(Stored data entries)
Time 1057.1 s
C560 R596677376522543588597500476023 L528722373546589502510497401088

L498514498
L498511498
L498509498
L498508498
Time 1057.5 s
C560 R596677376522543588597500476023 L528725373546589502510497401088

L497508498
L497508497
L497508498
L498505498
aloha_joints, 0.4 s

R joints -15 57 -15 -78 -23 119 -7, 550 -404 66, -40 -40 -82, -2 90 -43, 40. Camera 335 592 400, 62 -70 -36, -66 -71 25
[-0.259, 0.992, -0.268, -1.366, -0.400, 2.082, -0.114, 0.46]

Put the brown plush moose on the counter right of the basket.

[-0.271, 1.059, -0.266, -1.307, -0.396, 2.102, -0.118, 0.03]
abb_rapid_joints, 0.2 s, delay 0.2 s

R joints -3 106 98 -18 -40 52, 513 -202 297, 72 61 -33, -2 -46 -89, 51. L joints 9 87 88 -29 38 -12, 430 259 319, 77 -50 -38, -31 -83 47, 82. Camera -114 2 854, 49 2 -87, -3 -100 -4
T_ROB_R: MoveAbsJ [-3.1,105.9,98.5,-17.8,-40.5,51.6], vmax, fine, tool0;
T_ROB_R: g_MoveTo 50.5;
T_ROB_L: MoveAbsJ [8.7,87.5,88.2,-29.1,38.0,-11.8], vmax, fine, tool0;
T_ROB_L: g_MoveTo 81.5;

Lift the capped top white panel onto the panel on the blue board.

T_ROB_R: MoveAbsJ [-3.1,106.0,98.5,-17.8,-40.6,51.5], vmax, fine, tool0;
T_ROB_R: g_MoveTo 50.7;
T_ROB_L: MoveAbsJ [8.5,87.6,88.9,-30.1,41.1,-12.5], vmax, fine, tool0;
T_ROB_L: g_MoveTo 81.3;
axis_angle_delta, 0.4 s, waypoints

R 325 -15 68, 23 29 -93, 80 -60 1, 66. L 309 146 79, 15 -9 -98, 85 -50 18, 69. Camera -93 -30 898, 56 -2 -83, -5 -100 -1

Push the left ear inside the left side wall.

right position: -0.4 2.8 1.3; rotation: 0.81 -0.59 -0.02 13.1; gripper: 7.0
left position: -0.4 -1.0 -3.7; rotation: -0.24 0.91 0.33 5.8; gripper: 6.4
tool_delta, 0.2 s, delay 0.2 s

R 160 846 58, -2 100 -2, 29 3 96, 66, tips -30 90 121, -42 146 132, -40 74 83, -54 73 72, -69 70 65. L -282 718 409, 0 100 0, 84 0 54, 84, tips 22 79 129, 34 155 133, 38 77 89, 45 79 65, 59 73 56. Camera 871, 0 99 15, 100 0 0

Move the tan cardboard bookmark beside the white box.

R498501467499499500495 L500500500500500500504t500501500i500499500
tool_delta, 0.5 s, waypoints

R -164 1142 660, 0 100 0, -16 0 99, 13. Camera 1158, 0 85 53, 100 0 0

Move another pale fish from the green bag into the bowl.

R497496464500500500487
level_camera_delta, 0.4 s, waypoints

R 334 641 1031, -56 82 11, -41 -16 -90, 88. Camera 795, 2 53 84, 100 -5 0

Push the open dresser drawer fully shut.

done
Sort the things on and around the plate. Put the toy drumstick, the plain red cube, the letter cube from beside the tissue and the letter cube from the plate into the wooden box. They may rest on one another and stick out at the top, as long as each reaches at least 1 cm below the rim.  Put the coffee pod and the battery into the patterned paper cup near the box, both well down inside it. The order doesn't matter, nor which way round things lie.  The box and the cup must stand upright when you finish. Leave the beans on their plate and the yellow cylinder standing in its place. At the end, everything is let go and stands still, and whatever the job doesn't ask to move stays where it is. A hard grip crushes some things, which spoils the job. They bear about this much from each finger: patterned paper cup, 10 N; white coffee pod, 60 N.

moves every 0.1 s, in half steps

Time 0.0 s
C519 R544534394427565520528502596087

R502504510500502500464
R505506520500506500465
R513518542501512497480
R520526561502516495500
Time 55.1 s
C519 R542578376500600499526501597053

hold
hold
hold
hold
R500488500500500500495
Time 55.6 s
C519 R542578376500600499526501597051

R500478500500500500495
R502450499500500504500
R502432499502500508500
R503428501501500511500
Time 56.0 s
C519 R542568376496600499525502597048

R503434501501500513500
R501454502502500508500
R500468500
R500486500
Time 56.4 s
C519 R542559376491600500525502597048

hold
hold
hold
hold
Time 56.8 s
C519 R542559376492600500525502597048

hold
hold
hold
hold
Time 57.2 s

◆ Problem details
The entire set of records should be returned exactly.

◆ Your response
Time 1057.1 s
C560 R596677376522543588597500476023 L528722373546589502510497401088

L498514498
L498511498
L498509498
L498508498
Time 1057.5 s
C560 R596677376522543588597500476023 L528725373546589502510497401088

L497508498
L497508497
L497508498
L498505498
aloha_joints, 0.4 s

R joints -15 57 -15 -78 -23 119 -7, 550 -404 66, -40 -40 -82, -2 90 -43, 40. Camera 335 592 400, 62 -70 -36, -66 -71 25
[-0.259, 0.992, -0.268, -1.366, -0.400, 2.082, -0.114, 0.46]

Put the brown plush moose on the counter right of the basket.

[-0.271, 1.059, -0.266, -1.307, -0.396, 2.102, -0.118, 0.03]
abb_rapid_joints, 0.2 s, delay 0.2 s

R joints -3 106 98 -18 -40 52, 513 -202 297, 72 61 -33, -2 -46 -89, 51. L joints 9 87 88 -29 38 -12, 430 259 319, 77 -50 -38, -31 -83 47, 82. Camera -114 2 854, 49 2 -87, -3 -100 -4
T_ROB_R: MoveAbsJ [-3.1,105.9,98.5,-17.8,-40.5,51.6], vmax, fine, tool0;
T_ROB_R: g_MoveTo 50.5;
T_ROB_L: MoveAbsJ [8.7,87.5,88.2,-29.1,38.0,-11.8], vmax, fine, tool0;
T_ROB_L: g_MoveTo 81.5;

Lift the capped top white panel onto the panel on the blue board.

T_ROB_R: MoveAbsJ [-3.1,106.0,98.5,-17.8,-40.6,51.5], vmax, fine, tool0;
T_ROB_R: g_MoveTo 50.7;
T_ROB_L: MoveAbsJ [8.5,87.6,88.9,-30.1,41.1,-12.5], vmax, fine, tool0;
T_ROB_L: g_MoveTo 81.3;
axis_angle_delta, 0.4 s, waypoints

R 325 -15 68, 23 29 -93, 80 -60 1, 66. L 309 146 79, 15 -9 -98, 85 -50 18, 69. Camera -93 -30 898, 56 -2 -83, -5 -100 -1

Push the left ear inside the left side wall.

right position: -0.4 2.8 1.3; rotation: 0.81 -0.59 -0.02 13.1; gripper: 7.0
left position: -0.4 -1.0 -3.7; rotation: -0.24 0.91 0.33 5.8; gripper: 6.4
tool_delta, 0.2 s, delay 0.2 s

R 160 846 58, -2 100 -2, 29 3 96, 66, tips -30 90 121, -42 146 132, -40 74 83, -54 73 72, -69 70 65. L -282 718 409, 0 100 0, 84 0 54, 84, tips 22 79 129, 34 155 133, 38 77 89, 45 79 65, 59 73 56. Camera 871, 0 99 15, 100 0 0

Move the tan cardboard bookmark beside the white box.

R498501467499499500495 L500500500500500500504t500501500i500499500
tool_delta, 0.5 s, waypoints

R -164 1142 660, 0 100 0, -16 0 99, 13. Camera 1158, 0 85 53, 100 0 0

Move another pale fish from the green bag into the bowl.

R497496464500500500487
level_camera_delta, 0.4 s, waypoints

R 334 641 1031, -56 82 11, -41 -16 -90, 88. Camera 795, 2 53 84, 100 -5 0

Push the open dresser drawer fully shut.

done
Sort the things on and around the plate. Put the toy drumstick, the plain red cube, the letter cube from beside the tissue and the letter cube from the plate into the wooden box. They may rest on one another and stick out at the top, as long as each reaches at least 1 cm below the rim.  Put the coffee pod and the battery into the patterned paper cup near the box, both well down inside it. The order doesn't matter, nor which way round things lie.  The box and the cup must stand upright when you finish. Leave the beans on their plate and the yellow cylinder standing in its place. At the end, everything is let go and stands still, and whatever the job doesn't ask to move stays where it is. A hard grip crushes some things, which spoils the job. They bear about this much from each finger: patterned paper cup, 10 N; white coffee pod, 60 N.

moves every 0.1 s, in half steps

Time 0.0 s
C519 R544534394427565520528502596087

R502504510500502500464
R505506520500506500465
R513518542501512497480
R520526561502516495500
Time 55.1 s
C519 R542578376500600499526501597053

hold
hold
hold
hold
R500488500500500500495
Time 55.6 s
C519 R542578376500600499526501597051

R500478500500500500495
R502450499500500504500
R502432499502500508500
R503428501501500511500
Time 56.0 s
C519 R542568376496600499525502597048

R503434501501500513500
R501454502502500508500
R500468500
R500486500
Time 56.4 s
C519 R542559376491600500525502597048

hold
hold
hold
hold
Time 56.8 s
C519 R542559376492600500525502597048

hold
hold
hold
hold
Time 57.2 s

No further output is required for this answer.